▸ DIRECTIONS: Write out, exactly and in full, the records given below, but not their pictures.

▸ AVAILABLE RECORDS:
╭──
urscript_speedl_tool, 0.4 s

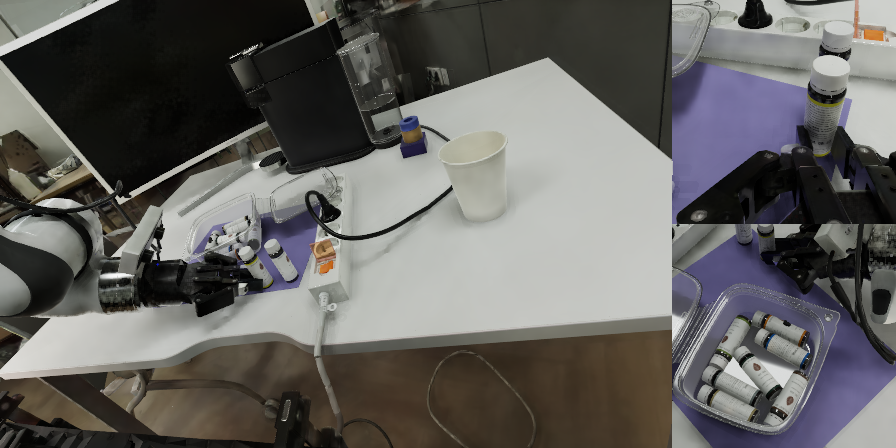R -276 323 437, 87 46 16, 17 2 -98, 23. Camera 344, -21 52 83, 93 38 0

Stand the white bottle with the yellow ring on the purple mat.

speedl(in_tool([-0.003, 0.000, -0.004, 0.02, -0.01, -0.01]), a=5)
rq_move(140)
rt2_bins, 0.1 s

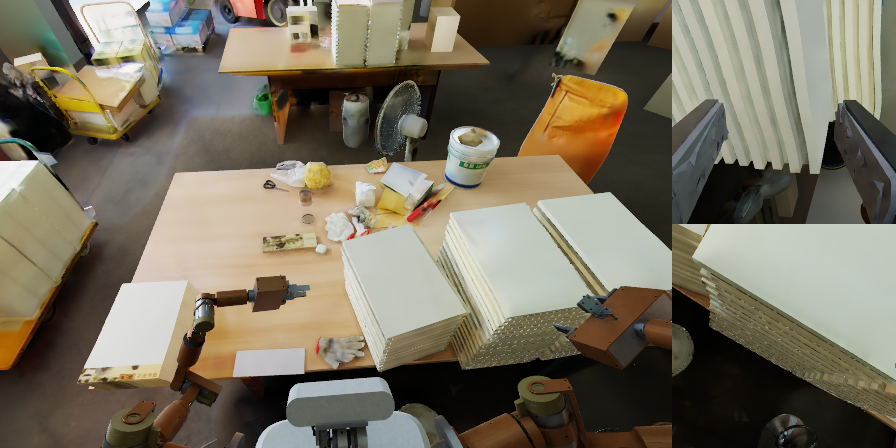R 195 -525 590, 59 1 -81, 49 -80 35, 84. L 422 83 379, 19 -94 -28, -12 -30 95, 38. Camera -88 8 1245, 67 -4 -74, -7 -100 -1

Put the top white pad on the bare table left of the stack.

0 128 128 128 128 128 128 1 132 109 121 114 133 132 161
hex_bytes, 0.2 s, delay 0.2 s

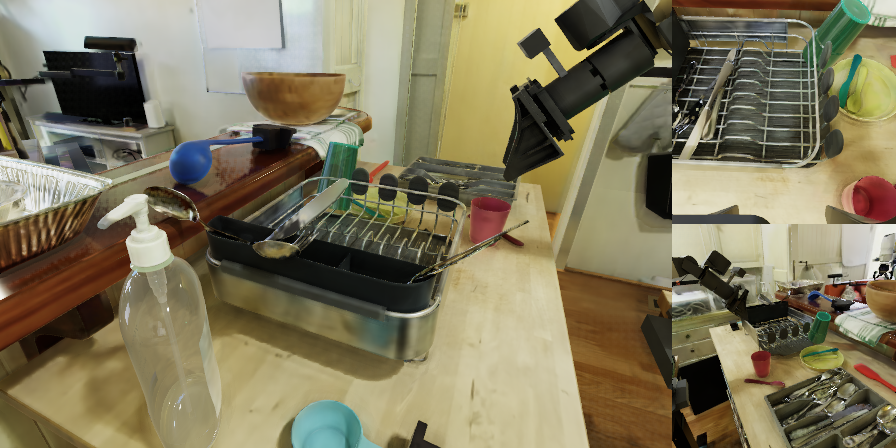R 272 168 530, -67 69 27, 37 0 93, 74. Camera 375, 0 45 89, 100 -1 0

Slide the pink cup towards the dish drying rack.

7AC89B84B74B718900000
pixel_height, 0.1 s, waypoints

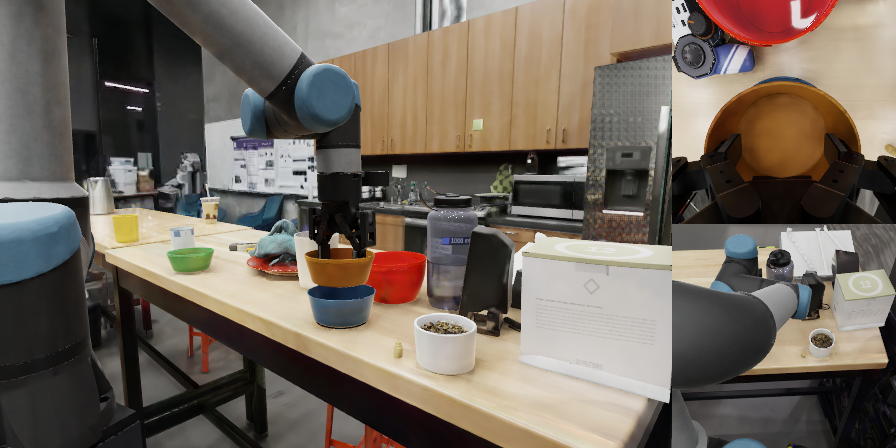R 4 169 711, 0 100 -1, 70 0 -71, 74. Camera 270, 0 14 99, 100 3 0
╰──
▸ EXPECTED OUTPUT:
urscript_speedl_tool, 0.4 s

R -276 323 437, 87 46 16, 17 2 -98, 23. Camera 344, -21 52 83, 93 38 0

Stand the white bottle with the yellow ring on the purple mat.

speedl(in_tool([-0.003, 0.000, -0.004, 0.02, -0.01, -0.01]), a=5)
rq_move(140)
rt2_bins, 0.1 s

R 195 -525 590, 59 1 -81, 49 -80 35, 84. L 422 83 379, 19 -94 -28, -12 -30 95, 38. Camera -88 8 1245, 67 -4 -74, -7 -100 -1

Put the top white pad on the bare table left of the stack.

0 128 128 128 128 128 128 1 132 109 121 114 133 132 161
hex_bytes, 0.2 s, delay 0.2 s

R 272 168 530, -67 69 27, 37 0 93, 74. Camera 375, 0 45 89, 100 -1 0

Slide the pink cup towards the dish drying rack.

7AC89B84B74B718900000
pixel_height, 0.1 s, waypoints

R 4 169 711, 0 100 -1, 70 0 -71, 74. Camera 270, 0 14 99, 100 3 0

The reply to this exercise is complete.